A menudo cuando digo que soy hincha de Ferro, mi interlocutor me mira con aire asombrado como si se hubiera topado con un raro ejemplar de una especie en vías de extinción. Esta repetida situación me ha llevado a preguntarme por qué soy hincha de Ferro, cuando en realidad hasta los diez años, edad en la que vine a vivir a Caballito, era hincha de Boca. Para hallar la repuesta a este cruel interrogante, debí introducirme en un imaginario túnel y retornar al Caballito de aquél tiempo.
Sin duda la primera asociación de ideas tiene que ver con el club mismo, con mis diez años caminando de Primera Junta a la sede social en Cucha Cucha y Avellaneda, ataviado con el equipo deportivo oficial. Zapatillas blancas de goma (Pampero), el pantaloncito blanco, la remera también blanca con el escudo que me identificaba como Tehuelche, el bolso azul colgando del hombro y cruzando las vías por el puente, como les indicaba el club a los cadetes.
Así, entre clases de gimnasia, de natación, juegos, banderas y escudos, la savia verde comenzó a introducirse en mis venas. Aunque sutilmente, porque en aquellos días la parte social del club no miraba con simpatía la actividad futbolera. La verdadera pasión por los colores se vivía en la cancha y en los cafés del barrio donde convergían los muchachos de todas las edades después de los partidos a leer los diarios y comentar los resultados del fútbol y también las carreras de caballos.

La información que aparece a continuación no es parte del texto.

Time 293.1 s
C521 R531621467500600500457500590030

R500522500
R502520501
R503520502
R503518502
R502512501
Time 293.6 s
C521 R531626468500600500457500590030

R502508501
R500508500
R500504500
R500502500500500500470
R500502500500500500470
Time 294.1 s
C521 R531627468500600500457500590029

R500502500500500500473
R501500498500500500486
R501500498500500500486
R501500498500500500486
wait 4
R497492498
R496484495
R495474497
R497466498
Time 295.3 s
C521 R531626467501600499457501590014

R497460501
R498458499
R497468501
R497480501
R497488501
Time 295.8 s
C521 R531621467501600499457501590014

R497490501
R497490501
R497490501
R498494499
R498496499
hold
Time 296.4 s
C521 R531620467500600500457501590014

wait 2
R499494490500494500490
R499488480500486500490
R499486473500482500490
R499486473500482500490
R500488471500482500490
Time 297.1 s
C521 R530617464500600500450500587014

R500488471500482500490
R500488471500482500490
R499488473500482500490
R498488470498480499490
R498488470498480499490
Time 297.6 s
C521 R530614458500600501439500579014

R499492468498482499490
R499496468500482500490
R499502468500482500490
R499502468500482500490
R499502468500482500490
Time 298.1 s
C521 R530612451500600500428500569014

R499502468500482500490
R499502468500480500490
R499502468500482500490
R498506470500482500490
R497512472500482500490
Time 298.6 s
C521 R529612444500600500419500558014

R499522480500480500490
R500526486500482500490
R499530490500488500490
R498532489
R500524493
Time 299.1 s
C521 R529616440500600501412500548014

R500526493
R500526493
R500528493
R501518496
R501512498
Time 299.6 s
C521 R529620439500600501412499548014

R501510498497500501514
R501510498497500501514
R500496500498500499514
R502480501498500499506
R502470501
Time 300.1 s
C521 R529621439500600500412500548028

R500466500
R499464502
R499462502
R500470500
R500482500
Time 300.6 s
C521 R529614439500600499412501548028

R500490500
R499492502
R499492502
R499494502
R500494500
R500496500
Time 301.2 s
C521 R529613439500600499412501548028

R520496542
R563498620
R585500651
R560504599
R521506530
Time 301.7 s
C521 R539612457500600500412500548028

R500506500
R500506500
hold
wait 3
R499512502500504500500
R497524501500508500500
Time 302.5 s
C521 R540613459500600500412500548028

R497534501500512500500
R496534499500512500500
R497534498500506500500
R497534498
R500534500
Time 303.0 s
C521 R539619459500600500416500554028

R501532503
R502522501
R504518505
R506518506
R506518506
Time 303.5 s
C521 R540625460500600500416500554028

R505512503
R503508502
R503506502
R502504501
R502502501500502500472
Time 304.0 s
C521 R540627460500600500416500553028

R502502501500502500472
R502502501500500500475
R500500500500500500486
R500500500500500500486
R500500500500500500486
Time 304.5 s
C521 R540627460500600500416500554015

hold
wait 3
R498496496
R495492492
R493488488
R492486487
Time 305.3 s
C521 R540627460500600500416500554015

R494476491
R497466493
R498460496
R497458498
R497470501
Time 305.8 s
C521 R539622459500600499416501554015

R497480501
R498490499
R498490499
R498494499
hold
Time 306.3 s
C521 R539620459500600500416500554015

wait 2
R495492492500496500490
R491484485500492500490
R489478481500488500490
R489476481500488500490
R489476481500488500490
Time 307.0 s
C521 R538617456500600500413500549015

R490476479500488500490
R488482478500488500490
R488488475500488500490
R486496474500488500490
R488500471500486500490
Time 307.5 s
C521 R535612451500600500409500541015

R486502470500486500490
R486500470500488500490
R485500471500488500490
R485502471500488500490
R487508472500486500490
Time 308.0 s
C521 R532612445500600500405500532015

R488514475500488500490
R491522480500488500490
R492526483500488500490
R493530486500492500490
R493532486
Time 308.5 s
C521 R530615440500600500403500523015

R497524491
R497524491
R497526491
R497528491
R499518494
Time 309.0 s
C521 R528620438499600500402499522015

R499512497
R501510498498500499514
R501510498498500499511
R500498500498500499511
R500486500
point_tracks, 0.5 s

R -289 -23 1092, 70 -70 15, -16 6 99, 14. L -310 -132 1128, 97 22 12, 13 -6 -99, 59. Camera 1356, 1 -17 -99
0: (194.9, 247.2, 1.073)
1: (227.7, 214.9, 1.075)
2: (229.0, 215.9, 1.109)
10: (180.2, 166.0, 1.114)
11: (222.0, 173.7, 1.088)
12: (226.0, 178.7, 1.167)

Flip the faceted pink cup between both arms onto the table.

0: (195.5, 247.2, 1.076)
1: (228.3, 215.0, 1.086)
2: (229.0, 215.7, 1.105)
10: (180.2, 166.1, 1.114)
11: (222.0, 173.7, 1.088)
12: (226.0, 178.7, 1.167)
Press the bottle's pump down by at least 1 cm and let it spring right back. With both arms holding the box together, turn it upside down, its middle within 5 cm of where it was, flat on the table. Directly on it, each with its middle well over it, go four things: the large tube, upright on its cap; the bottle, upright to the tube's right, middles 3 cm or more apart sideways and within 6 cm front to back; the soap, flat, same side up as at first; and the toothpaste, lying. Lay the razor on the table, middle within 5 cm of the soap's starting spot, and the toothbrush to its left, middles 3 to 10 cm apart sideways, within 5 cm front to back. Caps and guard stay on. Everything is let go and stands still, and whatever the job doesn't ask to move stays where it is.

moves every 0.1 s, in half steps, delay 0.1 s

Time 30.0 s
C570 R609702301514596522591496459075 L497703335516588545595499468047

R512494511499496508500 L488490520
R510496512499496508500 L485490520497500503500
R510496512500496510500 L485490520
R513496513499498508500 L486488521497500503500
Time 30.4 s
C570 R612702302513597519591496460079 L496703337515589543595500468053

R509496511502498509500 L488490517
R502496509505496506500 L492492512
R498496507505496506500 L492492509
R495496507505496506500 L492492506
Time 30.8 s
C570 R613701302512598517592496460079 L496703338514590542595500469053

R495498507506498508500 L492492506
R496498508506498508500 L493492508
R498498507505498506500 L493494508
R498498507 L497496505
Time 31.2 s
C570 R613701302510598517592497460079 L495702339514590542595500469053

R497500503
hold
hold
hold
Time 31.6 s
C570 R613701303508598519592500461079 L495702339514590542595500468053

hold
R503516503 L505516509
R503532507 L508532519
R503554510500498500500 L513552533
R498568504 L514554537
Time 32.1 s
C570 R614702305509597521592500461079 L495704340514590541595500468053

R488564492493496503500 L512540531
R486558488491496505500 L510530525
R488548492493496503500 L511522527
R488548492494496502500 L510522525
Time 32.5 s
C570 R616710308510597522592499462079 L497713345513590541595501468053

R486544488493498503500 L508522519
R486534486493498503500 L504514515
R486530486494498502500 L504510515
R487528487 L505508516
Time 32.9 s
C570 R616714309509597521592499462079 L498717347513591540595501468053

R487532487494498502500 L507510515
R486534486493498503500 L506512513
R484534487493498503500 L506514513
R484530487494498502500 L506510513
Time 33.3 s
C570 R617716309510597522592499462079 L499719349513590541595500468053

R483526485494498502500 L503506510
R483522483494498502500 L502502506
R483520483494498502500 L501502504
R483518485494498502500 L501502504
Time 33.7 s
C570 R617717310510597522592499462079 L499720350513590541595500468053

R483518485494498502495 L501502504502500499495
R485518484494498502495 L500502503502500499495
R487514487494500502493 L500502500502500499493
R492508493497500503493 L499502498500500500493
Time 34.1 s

Allí estaba siempre mi padre, al que yo me pasaba pidiéndole que me llevara a ver a Boca. Pero él era de Racing y como se había criado en Caballito, simpatizaba con Ferro. El asunto era, que en tren de llevarme a la cancha, le quedaba muy cómoda la de Ferro que estaba a cuatro cuadras, o seguirlo de visitante en los camiones que fletaba la Agrupación "Arriba Oeste".
De ésta forma, con sol, frío o lluvia, apretujado en la caja de un bamboleante camión, por la poco numerosa pero bullanguera hinchada verdolaga que cantaba su fervor y lanzaba bromas de todo calibre a los pobres peatones que se cruzaban, fui conociendo, una a una, todas las canchas de Buenos Aires y sus alrededores. También a los jugadores, de primera, reserva y tercera, y en los relatos de los hinchas más veteranos, reviví goles memorables y fui arrastrado por los abrazos enloquecidos provocados por un gol de Salvucci, Runzer o Piovano, y casi sin darme cuenta, comencé a compartir el éxtasis de la victoria y la bronca y la amargura de la derrota.
Pero lo dicho solo es parte de la historia. El resto tiene que ver con el barrio, con los recuerdos queridos, con rostros que ya no están, y con otros, como el mío, en los que el tiempo ha marcado su paso. Con la escuela, con los comercios, las plazas, los cines, con los sueños, las risas y los llantos y con todo el paisaje reconocible, físicamente o en el recuerdo, que integra lo que soy como persona.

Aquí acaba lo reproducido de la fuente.